Dale floated about from dawn until late, between the dock and the store. Mark worked straight days, six days a week all summer long. Mark or Dale fixed anything that was broken, within reason, which saved them from calling in expensive service people from town. Mark, nearing forty now, a perennial bachelor and scrupulously polite with Lindsey at all times, had somehow managed to never become a part of the family.

Lindsey had the impression Dale simply wasn’t capable anymore, and yet living in a shitty little apartment in Sudbury all winter just encouraged him to drink. They had tried that and she was sort of grateful when he said he didn’t want to do it again. The camp was the only real home he’d had in decades, and he saw no reason to put down firmer roots in any town. What few friends he had were around here. For Dale, to go to the coffee shop once a week, Sunday mornings regular as clockwork, was a kind of social life. But even he had reluctantly agreed that having Mark around in the winter would be a help and it was better if Dale wasn’t left alone.

Dale’s first little heart attack three years ago had been a godsend. He had woken up and realized that he really did need another man to help run the place. There would be someone there in an emergency. Dale knew that Lindsey must ultimately leave. She wondered if he had even missed her, and yet he must—he must. He simply didn’t know how to say it. To say it would be to confront that ultimate goodbye. That would be the day when she packed her bags for good, threw out a lot of childish stuff and then walked out of his life for all intents and purposes. Dale probably assumed she’d just get a job as a substitute teacher or something and stay in Espanola…

Never.

The guests were a distraction from all of that other world, that private world.

There were Japanese businessmen in Cabin Four. They were pretty easy to read. So far they had rented about half of the rather tacky porn videos on hand, in a dingy back room with an ‘Adults Only’ sign above the door. When they saw her coming and going, they would spurt Japanese back and forth. 

Nothing shocked her anymore. She took their money and handed over the receipt for the DVDs and that was all she cared.

She had her story, and she figured everyone else did too. Some were merely more interesting than others.

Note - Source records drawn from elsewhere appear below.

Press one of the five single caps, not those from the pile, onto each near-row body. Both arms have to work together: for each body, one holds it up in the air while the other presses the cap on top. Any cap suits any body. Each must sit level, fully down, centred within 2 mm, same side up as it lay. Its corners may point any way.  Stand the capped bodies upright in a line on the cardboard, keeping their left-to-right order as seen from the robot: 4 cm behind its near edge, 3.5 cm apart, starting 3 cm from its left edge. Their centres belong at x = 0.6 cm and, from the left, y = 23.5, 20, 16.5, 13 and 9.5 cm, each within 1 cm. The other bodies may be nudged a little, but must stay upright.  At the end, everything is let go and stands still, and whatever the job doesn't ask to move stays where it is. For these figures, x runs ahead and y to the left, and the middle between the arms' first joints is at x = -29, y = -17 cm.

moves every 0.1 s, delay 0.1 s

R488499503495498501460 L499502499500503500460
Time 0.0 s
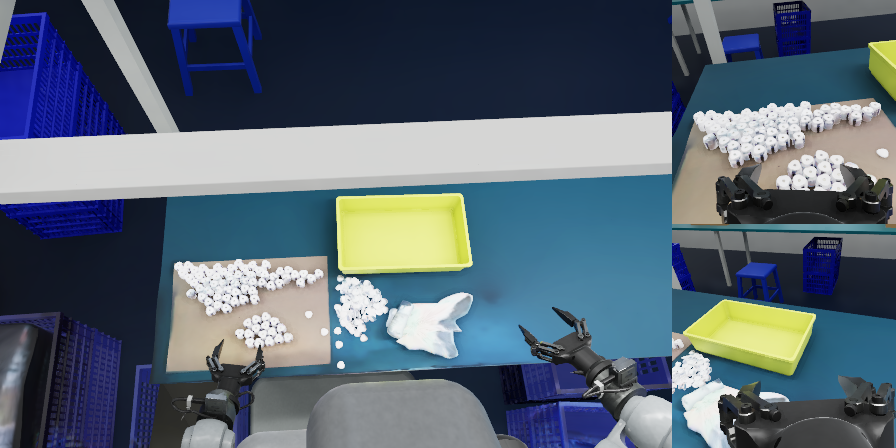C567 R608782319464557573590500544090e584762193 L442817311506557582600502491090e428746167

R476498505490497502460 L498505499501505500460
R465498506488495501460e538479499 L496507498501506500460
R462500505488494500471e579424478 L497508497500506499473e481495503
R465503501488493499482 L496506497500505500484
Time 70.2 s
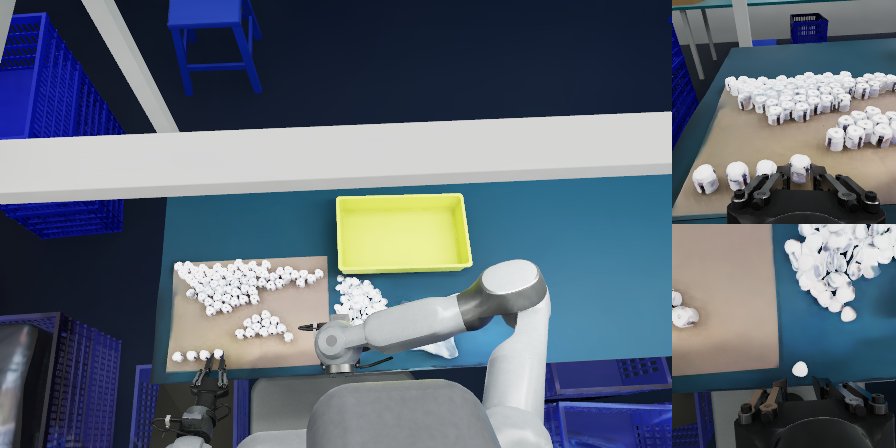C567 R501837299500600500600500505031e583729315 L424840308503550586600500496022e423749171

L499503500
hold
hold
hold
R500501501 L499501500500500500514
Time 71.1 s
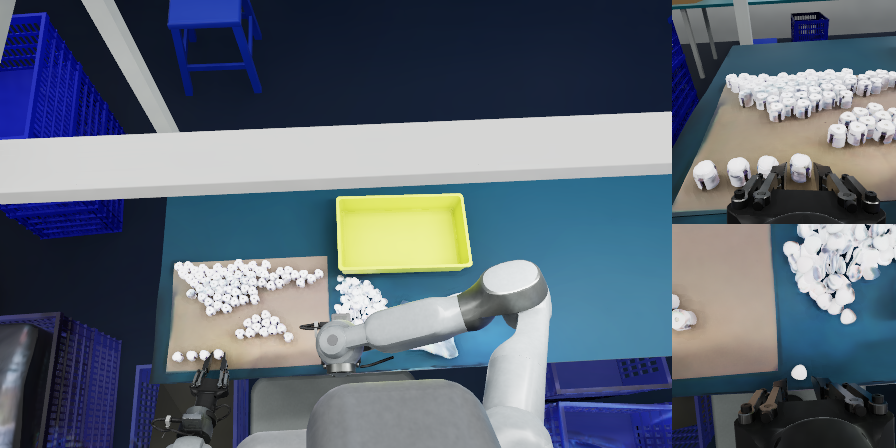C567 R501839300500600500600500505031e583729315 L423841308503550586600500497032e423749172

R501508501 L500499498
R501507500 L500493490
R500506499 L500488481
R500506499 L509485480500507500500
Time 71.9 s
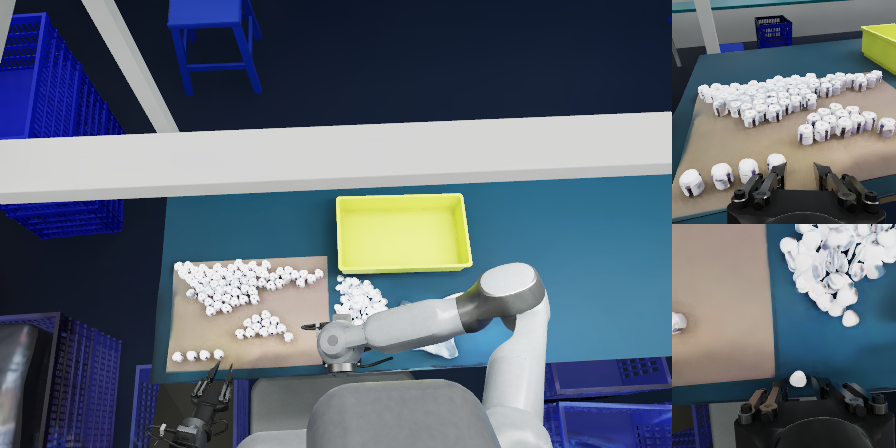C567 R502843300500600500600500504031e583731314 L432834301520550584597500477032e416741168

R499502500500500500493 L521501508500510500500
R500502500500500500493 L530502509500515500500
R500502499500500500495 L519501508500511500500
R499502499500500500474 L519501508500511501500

Hopefully hers would turn out as well as any.

Don’t expect too much—

Cabin Eight was a trio of young married couples, and they hadn’t been seen since check-in. It wasn’t all that different from a bunch of undoubtedly married Japanese businessmen, away from their docile little wives and rice-paper houses, drinking scotch with the boss and pretending they really cared about trout and small-mouth bass.

What you really want is a promotion.

A title, and a plastic sign on the door.

Suck-holing around a bad boss was the life for them.

No price was too high.

They were so bored they spent their time drinking and watching bad porn.

She tried to avoid obvious mental pictures of wedded bliss, the quiet and confident companionship, exhibited in at least one friend’s marriage,

When she took a good look at some of her other friends’ choices, it was easy to be contemptuous. 

Contemptuous for what little they had settled for. What was terrifying was how quickly some of them had settled down for the long haul, dishes and laundry and diapers, kids, kids, kids, and ultimately, a long twilight followed by death. Their menial jobs would eventually kill the men, most of whom did not enjoy a long and golden retirement. Sometimes it seemed the whole town was like that—the whole world as she had known it.

Toronto had been an education in more ways than one. Toronto was a glittering paradise, with a million desperately lonely, isolated people. They all lived close together and in the same place.

Most of them at least had somebody.

Soon, two more years, she would have no one—she’d be just starting off.

So far she had avoided all that. Not that there weren’t longings, even temptations. There was always that distant purpose—to get her degree in History and get the hell out of Dodge City as Dale called it.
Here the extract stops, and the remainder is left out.